Uang kembalian itu diketahui dipakai membeli rokok, sehingga memicu cekcok di antara keduanya yang saat itu sama-sama berada di bawah pengaruh minuman keras.
Kapolsek Manggala, Kompol Semuel To’longan, menjelaskan bahwa sebelum kejadian korban dan pelaku sedang berkumpul sambil mengonsumsi ballo di rumah korban.
Menurutnya, pelaku sempat menyerahkan uang Rp100 ribu kepada istri korban untuk membeli makanan. Namun, sisa uang belanja digunakan untuk membeli rokok tanpa sepengetahuan pelaku.
“Perselisihan bermula karena penggunaan uang kembalian untuk membeli rokok. Dalam kondisi dipengaruhi minuman keras, keduanya tersinggung hingga terjadi pertengkaran yang berujung pada aksi penikaman,” ujar Semuel, Kamis (9/7/2026).
Polisi menyebut tidak ada saksi yang melihat secara langsung proses penikaman. Saat keributan pecah, orang-orang yang sebelumnya berada di lokasi memilih menyelamatkan diri.
“Istri korban juga tidak menyaksikan langsung. Saat kembali ke lokasi, korban sudah tergeletak dengan luka-luka akibat senjata tajam,” jelasnya.

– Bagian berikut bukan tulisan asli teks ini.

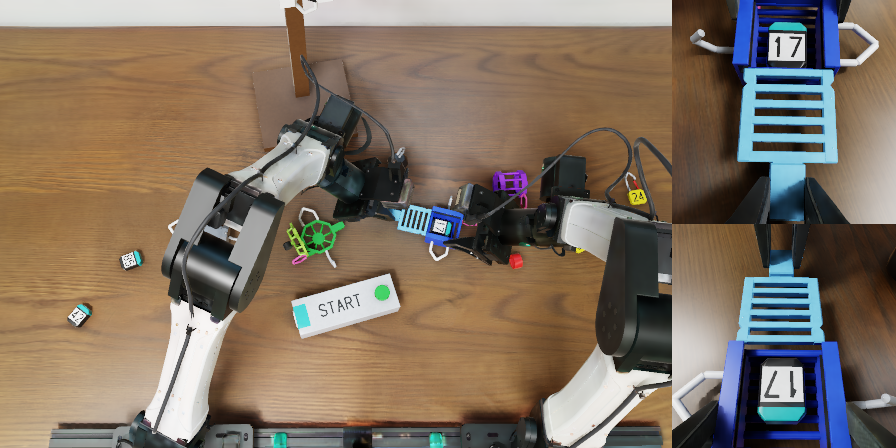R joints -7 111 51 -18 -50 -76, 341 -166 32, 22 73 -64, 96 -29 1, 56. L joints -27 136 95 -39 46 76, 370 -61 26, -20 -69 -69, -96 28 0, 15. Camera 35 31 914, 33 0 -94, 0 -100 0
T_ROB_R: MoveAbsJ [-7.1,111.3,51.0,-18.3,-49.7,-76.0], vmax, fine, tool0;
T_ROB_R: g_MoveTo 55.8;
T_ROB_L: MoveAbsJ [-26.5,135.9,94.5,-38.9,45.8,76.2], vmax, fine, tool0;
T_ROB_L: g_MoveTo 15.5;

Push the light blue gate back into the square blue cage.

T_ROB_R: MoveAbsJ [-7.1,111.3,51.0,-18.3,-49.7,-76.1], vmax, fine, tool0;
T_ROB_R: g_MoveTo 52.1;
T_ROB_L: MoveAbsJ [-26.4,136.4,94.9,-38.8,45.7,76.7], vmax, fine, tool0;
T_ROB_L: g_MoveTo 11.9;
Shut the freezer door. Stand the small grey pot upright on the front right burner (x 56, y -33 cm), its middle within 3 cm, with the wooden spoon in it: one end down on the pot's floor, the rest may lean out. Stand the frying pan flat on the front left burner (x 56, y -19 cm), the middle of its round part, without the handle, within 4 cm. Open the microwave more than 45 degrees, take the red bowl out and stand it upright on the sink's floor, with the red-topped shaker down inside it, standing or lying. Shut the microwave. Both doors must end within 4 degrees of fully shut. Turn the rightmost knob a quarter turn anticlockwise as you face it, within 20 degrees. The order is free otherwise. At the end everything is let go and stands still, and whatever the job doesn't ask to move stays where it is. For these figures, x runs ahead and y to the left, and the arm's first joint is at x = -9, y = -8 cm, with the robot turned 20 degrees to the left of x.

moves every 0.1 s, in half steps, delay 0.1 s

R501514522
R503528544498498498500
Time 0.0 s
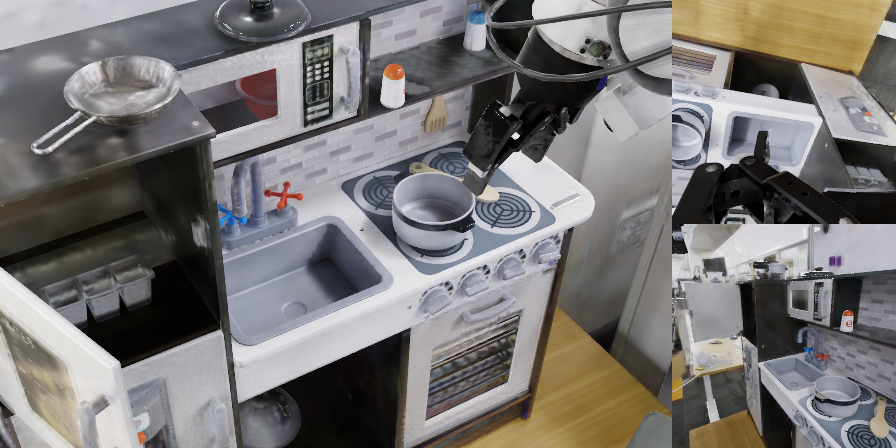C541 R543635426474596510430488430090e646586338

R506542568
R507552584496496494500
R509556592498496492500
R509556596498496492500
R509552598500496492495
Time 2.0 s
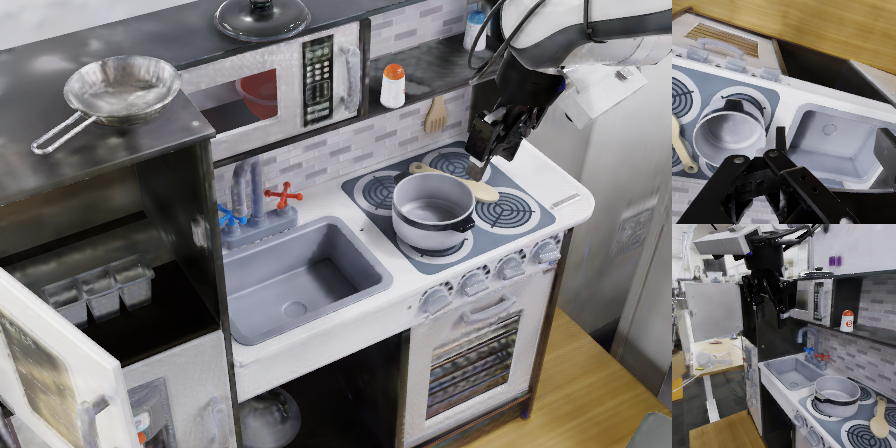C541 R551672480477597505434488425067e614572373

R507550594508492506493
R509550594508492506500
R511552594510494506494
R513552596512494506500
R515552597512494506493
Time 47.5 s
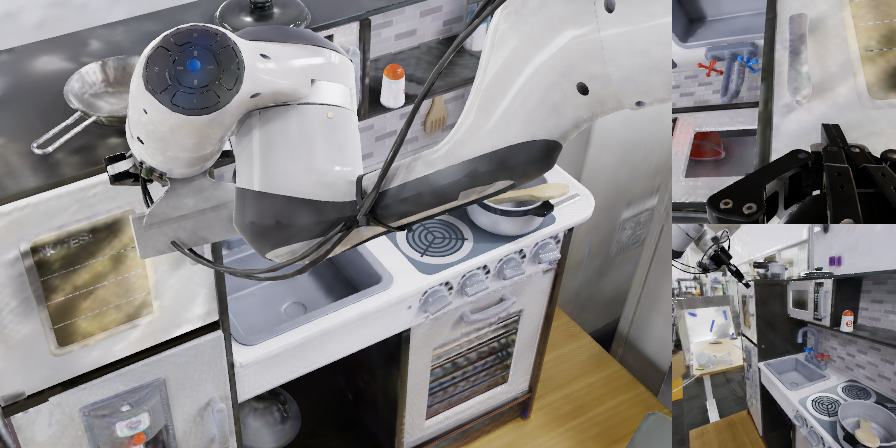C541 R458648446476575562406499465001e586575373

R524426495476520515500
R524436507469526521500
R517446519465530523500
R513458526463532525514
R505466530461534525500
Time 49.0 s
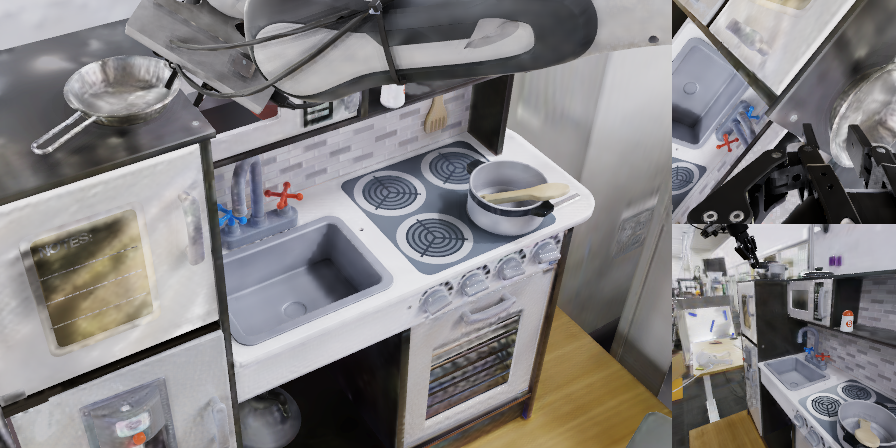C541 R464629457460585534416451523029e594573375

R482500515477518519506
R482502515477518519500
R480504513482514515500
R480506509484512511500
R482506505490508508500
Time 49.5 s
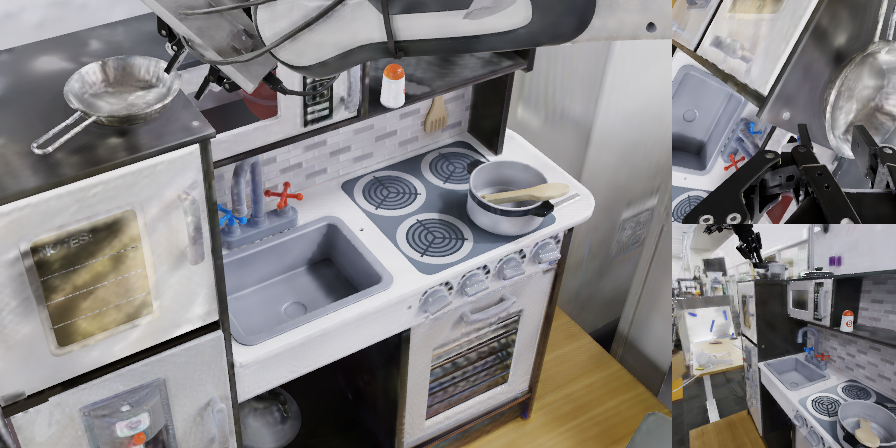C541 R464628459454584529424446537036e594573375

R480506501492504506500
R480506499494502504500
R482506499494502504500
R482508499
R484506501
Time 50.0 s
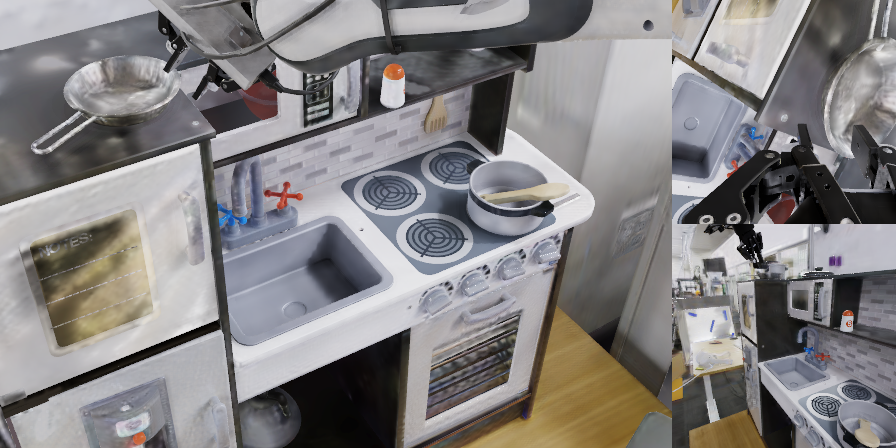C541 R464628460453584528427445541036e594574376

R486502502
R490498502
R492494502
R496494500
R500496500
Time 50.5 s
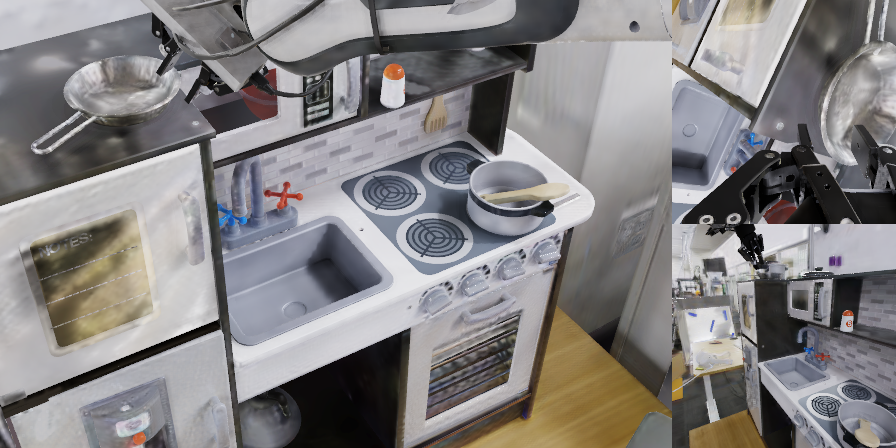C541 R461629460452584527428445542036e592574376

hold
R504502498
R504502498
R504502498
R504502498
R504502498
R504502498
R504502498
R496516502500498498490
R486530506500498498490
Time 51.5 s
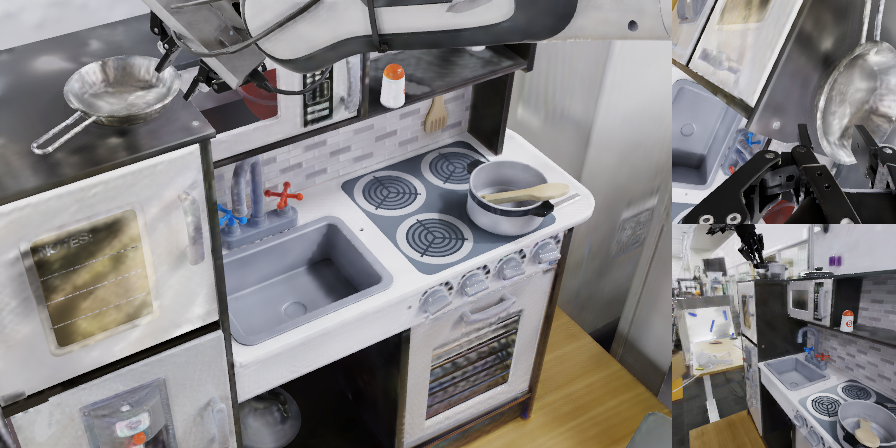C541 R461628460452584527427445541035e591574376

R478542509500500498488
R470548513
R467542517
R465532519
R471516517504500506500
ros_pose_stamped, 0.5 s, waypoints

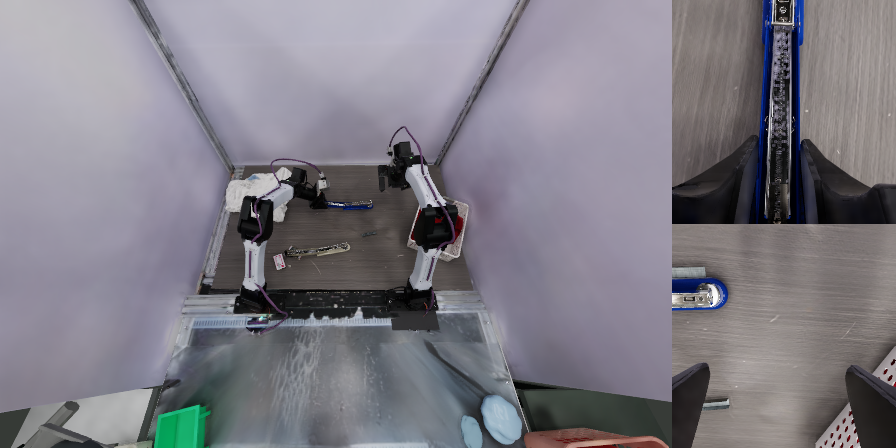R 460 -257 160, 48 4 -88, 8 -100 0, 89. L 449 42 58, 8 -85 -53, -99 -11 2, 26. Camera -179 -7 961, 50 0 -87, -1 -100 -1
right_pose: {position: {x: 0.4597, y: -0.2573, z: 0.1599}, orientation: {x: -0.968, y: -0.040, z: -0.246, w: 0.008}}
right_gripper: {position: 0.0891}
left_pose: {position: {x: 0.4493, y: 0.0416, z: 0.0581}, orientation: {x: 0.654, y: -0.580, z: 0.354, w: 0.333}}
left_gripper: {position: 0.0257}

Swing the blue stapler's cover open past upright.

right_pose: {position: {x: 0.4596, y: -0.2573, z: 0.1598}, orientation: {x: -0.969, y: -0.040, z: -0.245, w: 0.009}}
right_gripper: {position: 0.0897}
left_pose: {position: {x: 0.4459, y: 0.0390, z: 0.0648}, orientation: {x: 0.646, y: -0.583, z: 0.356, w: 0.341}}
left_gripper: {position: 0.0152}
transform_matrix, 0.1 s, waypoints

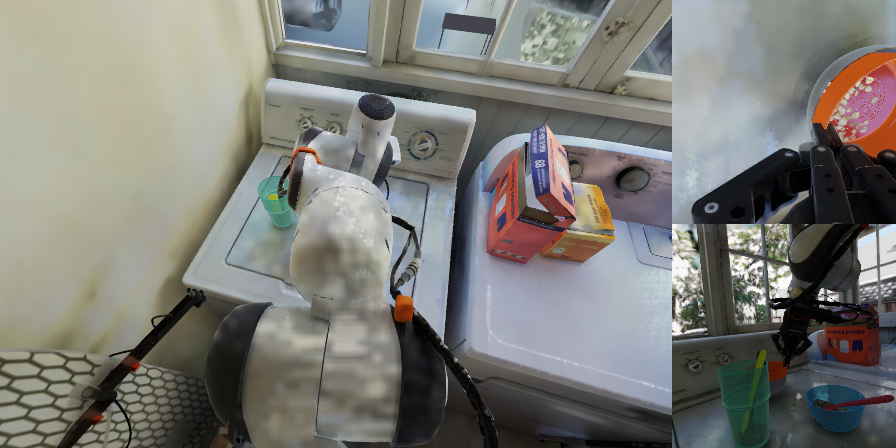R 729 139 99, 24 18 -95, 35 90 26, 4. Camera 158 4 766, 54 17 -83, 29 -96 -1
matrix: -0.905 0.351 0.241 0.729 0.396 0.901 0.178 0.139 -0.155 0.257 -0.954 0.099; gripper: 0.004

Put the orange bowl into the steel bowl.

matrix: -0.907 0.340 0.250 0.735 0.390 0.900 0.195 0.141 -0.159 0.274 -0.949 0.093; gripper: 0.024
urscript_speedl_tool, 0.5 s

Korban kemudian dilarikan ke Rumah Sakit Bhayangkara Makassar untuk mendapatkan penanganan medis. Namun, nyawanya tidak berhasil diselamatkan akibat luka tikaman yang cukup serius.
Sementara itu, pelaku langsung melarikan diri usai kejadian. Dalam proses olah tempat kejadian perkara (TKP), istri korban menemukan sebuah telepon seluler yang diduga milik pelaku tertinggal di lokasi.
Barang bukti tersebut kemudian diserahkan kepada pihak kepolisian bersamaan dengan laporan resmi.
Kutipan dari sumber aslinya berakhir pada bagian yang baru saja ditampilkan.